Now about c): we don't know how the interaction goes in this scale. We often 'discover' the appropriate $V$ by experiments or by looking at a similar classical interaction. If there's a similar classical case, we just take the classical hamiltonian and replace the $x$'s and $p$'s by the quantum mechanical operators $X$ and $P$ (being careful to keep the QM hamiltonian hermitian). In a nutshell: you can think of $V(x)$ as the potential a classical particle would have at $x$ only if $V$ has a classical counterpart, otherwise it's better to think that potential is set up in space and the particle responds to it at every position (since, anyway, a particle doesn't have a definite position in QM).
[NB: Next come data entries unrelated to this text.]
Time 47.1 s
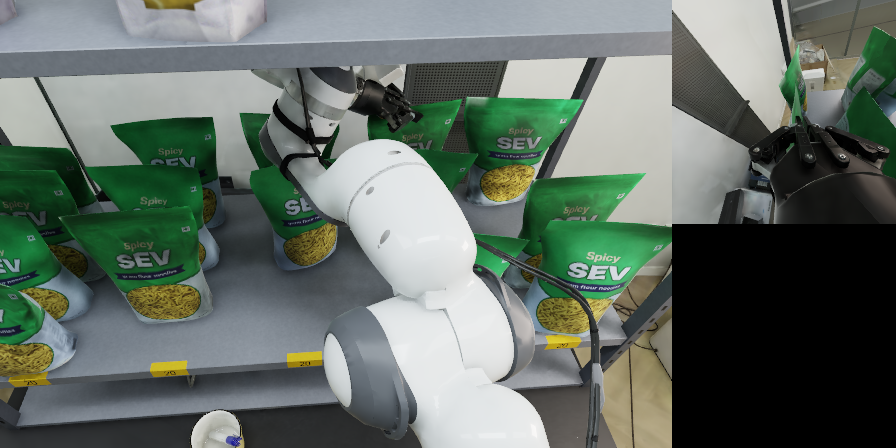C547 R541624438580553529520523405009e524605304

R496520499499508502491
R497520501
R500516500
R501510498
And for d): usually we treat them as separate experiments (where in one of them we used a particle with energy smaller than the 'potential wall' and in the other a particle with higher energy). But the most general solution for a QM particle is a linear combination of it's eigenfunctions, so you could have a particle prepared in such a way that both the $E < V_0$ and $E> V_0$ solutions make up the particle's state (an example: a particle has $E<V_0$, but we now make the particle interact with a photon; the particle may have absorbed the photon and increased it's energy or didn't - we can't really know before measuring! The best we can say is talk about probabilities and build the final wavefunction as a linear combination of states).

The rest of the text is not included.